Two large oil producing countries will not join the production freeze agreement, namely the US and Iran (Figure 2). In the US, there is not just one or a few oil producers who can be told to freeze or cut oil production. Instead, there are hundreds of smaller oil producers who will continue to produce oil as long as this is economically viable. And this is the case at ever lower oil prices now that producers are critically considering production costs, and production efficiency has increased. Nevertheless, it takes quite some effort to keep production at current levels, let alone intensify it. As a result, the low oil price has also triggered a stabilisation of US oil production.

Iran will also refrain from joining the agreement. Far before it reached a deal with several western countries regarding its nuclear programme, Iran indicated that it will attempt to restore its production to pre-sanction levels as soon as possible. This means the country will try to increase its production by at least another 600,000 barrels/day. Iran has clearly signalled that it will try to regain all the market share it lost in recent years, and that the low oil price is mainly a problem that was created by other oil producers. Its efforts to regain its lost market share mean Iran is placing responsibility for solving the oversupply problem with the other oil producers who increased output, and did so partly at the expense of Iran. Nevertheless, the boost in Iranian oil production is fully priced in and could only disappoint if Iran cannot meet these market expectations.

Downside risks due to refinery maintenance

Still, there are downside risks to an upward correction of the oil price. Obviously, the oversupply of oil continues to hang over the market, which limits the upside potential. Nevertheless, we must keep in mind how oil prices have developed in recent months. Even after a recovery towards USD 40/bbl or somewhat higher, oil prices are still significantly lower compared to eighteen months ago.

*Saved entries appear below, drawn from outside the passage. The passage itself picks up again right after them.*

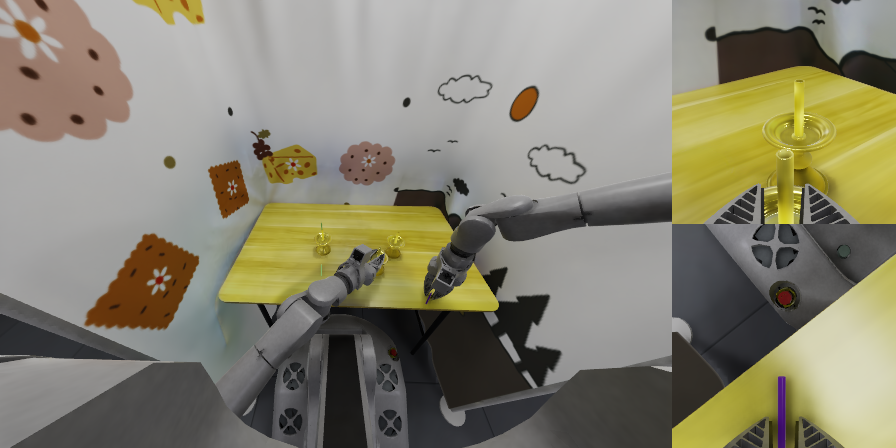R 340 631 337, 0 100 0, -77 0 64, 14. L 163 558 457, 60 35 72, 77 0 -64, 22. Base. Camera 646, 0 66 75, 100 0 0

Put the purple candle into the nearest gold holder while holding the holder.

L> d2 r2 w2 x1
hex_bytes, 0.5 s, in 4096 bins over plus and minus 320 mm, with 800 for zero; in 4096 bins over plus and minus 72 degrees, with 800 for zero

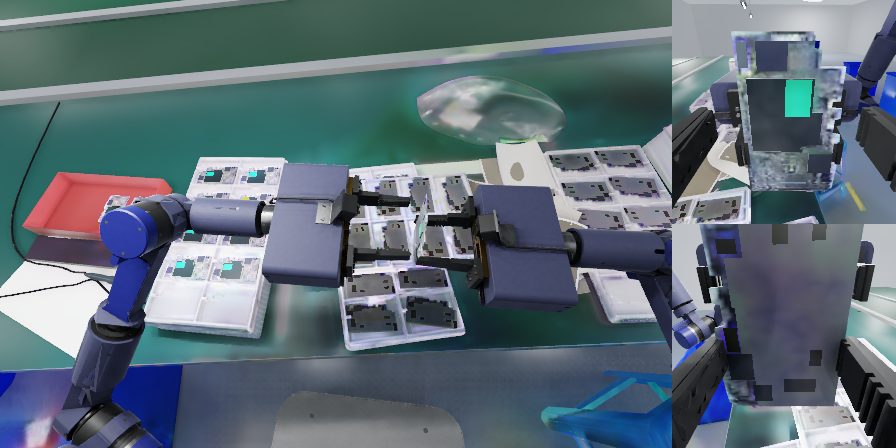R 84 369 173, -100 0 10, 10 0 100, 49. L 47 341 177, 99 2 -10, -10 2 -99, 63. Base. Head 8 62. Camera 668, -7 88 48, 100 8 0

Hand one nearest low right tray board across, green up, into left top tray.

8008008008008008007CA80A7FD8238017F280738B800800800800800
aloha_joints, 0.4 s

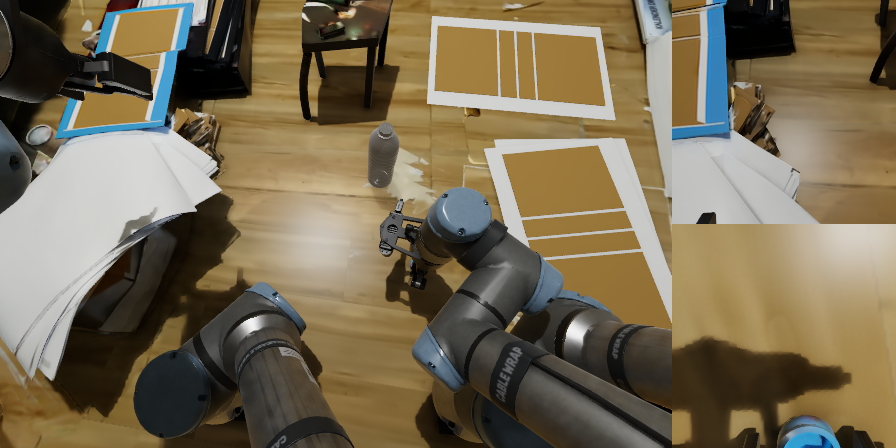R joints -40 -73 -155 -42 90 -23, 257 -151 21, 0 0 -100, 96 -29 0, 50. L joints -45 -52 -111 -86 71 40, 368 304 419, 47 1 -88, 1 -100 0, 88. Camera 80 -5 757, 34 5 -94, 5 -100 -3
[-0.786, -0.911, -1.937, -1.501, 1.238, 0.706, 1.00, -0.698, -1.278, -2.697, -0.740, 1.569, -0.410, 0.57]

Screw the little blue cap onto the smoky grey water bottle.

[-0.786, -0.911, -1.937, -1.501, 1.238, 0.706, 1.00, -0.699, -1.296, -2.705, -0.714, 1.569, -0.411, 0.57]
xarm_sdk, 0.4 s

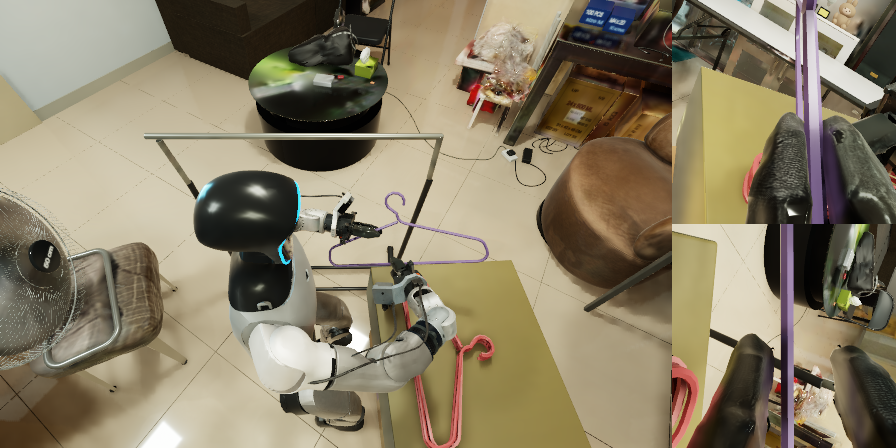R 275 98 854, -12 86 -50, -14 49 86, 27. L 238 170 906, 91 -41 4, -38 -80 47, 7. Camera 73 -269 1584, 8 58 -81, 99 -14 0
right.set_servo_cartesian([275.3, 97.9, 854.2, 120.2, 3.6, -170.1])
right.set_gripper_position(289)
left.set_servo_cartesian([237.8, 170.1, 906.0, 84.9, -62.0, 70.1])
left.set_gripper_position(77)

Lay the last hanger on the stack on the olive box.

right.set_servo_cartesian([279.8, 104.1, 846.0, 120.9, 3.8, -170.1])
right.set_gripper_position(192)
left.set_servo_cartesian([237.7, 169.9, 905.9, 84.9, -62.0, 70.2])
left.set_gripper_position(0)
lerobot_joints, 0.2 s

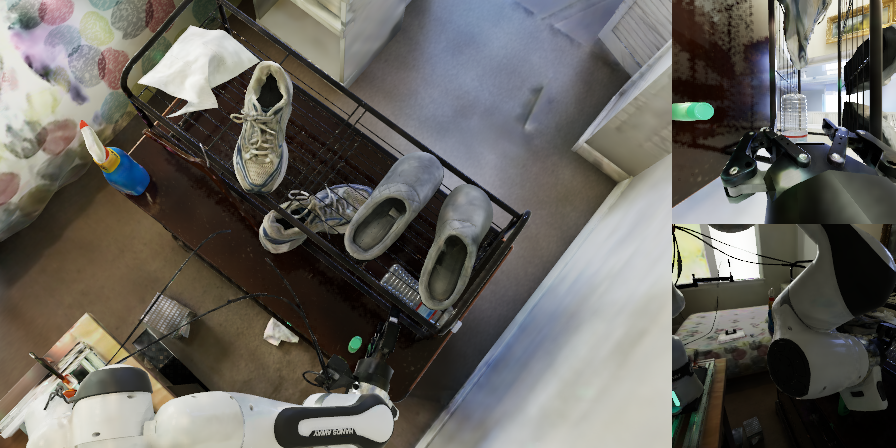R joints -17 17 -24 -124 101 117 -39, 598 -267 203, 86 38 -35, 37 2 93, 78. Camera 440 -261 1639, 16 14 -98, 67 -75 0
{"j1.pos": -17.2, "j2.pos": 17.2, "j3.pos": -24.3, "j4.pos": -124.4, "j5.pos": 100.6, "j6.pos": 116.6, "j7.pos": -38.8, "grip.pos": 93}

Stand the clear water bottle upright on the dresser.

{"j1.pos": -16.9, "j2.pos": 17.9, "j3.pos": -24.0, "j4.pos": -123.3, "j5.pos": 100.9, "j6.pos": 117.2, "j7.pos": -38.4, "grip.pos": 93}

Another factor is the start of the maintenance season at refineries. During the traditional switch from winter to summer production, refineries shut down to perform maintenance. However, last year in particular, refineries postponed most maintenance due to good margins, which means this year’s maintenance round will definitely take place. As a result, the demand for oil will be temporarily lower, which may result in a) pressure on oil prices due to lower demand and/or b) a further increase in oil supplies while storage capacity is starting to become scarce in certain locations. In addition, these high crude inventories could again dampen upward price potential, or even trigger new downward pressure on oil prices. Either way, direction will be set by the news headlines and can change from day to day. For now, the only certainty regarding oil prices remains their continuous high volatility.

US natural gas tests 2015 lows

US Henry Hub natural gas prices touched a new record low of USD 1.682/mmBtu. The combination of low oil prices, a mild winter (and therefore low demand), relatively high inventories and a minimal decline in gas production continue to add pressure to natural gas prices. These same reasons are also behind the significant price drop for the Transfer Title Facility (TTF – NL), National Balancing Point (NBP – UK) and LNG. As regards TTF, geopolitical tensions between Russia and Ukraine – which would have supported TTF prices –which would have supported TTF prices. Experience shows that a recovery in natural gas prices can develop quickly from the moment a rise in demand is noted. For Henry Hub in particular, the current level of low prices is not sustainable due to higher production costs. In addition, our expectation of an oil price recovery could give some support to natural gas prices. For TTF an upward price recovery would make sense, even within the longer-term downward trend. Nevertheless, it remains very difficult to predict gas prices due to their significant dependence on weather-related events and news.